A GitHub-hosted project offers a curated robots.txt file designed to block known AI crawlers from accessing website content.
The initiative called ai.robots.txt aims to protect online materials from being used to train large language models (LLMs) without permission.
By offering a simple file that lists known AI crawlers configured for blocking, the project invites developers to assert greater control over their data and encourages AI companies to adhere to ethical practices.
The project reflects growing frustration among developers and publishers with the opaque methods AI systems use to collect training data. While it cannot enforce compliance, their curated robots.txt places the spotlight on the ethical responsibilities of AI companies as their technologies reshape the internet.
How the Curated Robots.txt Works
The offered robots.txt file includes an open-source list of user agent names associated with AI crawlers, sourced partly from Dark Visitors, an initiative that tracks bot activity.
Developers are encouraged to contribute updates by submitting pull requests on GitHub, ensuring that the list remains current as new bots emerge. While it relies on voluntary adherence by AI companies, the project provides a much-needed tool for site owners seeking to manage how their content is accessed and used.
While the curated robots.txt file provides a valuable tool for developers, its effectiveness is limited by the reliance on voluntary compliance. Many AI crawlers operate outside the ethical boundaries respected by traditional web crawlers like Googlebot.
Advanced techniques such as headless browsing, which enables bots to mimic human behavior, make it harder to identify and block unauthorized access.
Server-side measures, such as IP blocking and customized firewall rules, offer additional protection but are not foolproof.
More and More Crawlers are Harvesting for AI
Microsoft’s Bing crawler reportedly is respecting robots.txt for its search index, as became clear when Reddit started offering its content exclusively to Google and blocking other search engines like Bing and DuckDuckGo. However, this was primarily about crawling pages for search and not training of Large Language Models (LLMs).
As shows the case of Meta, big tech companies are not shying away from using shady tactics to get data for their AI training. The company reportedly has been using unauthorized datasets with pirated books and academic articles.
YouTube creators are affected in a similar way, as show lawsuits filed against the Google-subsidiary and Nvidia, that alledge used videos without permission for AI training.

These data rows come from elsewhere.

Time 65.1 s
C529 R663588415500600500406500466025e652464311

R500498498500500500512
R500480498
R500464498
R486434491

Perplexity AI: A Case with Compliance Issues
The need for advanced crawling bot blocking became particularly evident last year through incidents involving Perplexity AI. Developer Robb Knight uncovered that Perplexity AI accessed content from his websites, Radweb and MacStories, despite explicit robots.txt directives and server-side blocks configured to return “403 Forbidden” responses.
An analysis of server logs revealed that PerplexityBot used deceptive techniques to bypass the restrictions, such as operating through headless browsers and masking its identity with common user agent strings like Google Chrome on Windows.

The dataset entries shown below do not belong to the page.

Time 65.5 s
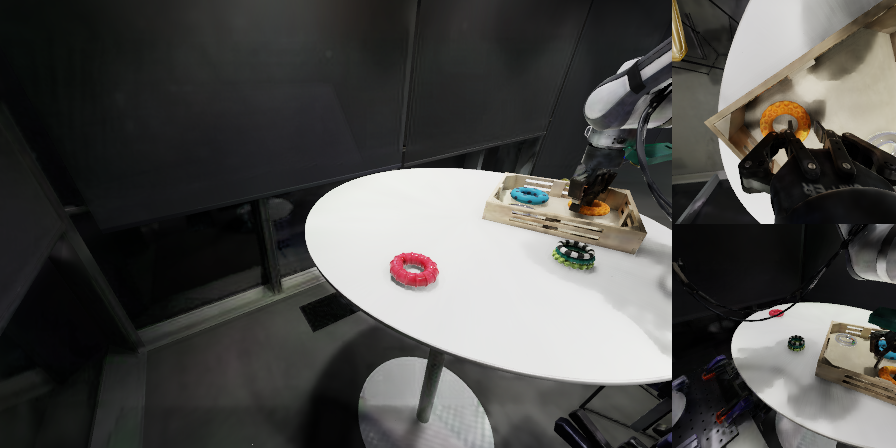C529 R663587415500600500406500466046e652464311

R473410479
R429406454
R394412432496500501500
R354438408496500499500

These methods allowed it to evade detection while scraping restricted content. Initially, Perplexity AI denied the ability to circumvent these restrictions. However, they later admitted to ethical lapses, stating: “Summarizing restricted content should not have happened.”
MacStories’ Federico Viticci confirmed Knight’s findings, explaining that additional server-level measures had been deployed to block PerplexityBot. However, even these advanced protections were not foolproof, highlighting the difficulty of ensuring compliance with ethical standards in web crawling.
In Perplexity AI’s case, Knight noted that its IP ranges did not match any publicly known company-owned addresses, complicating enforcement efforts further. This highlights the need for more robust tools and regulatory frameworks to address the challenges posed by increasingly sophisticated AI bots.
Perplexity is however not alone in this practice as the mounting numbers of copyright lawsuits against AI developers show. The New York Times is involved in an expensive lawsuit against Microsoft and OpenAI over content theft.
The case is just one example of a larger wave of dissatisfaction among media outlets, which have called for stricter standards to govern AI data collection.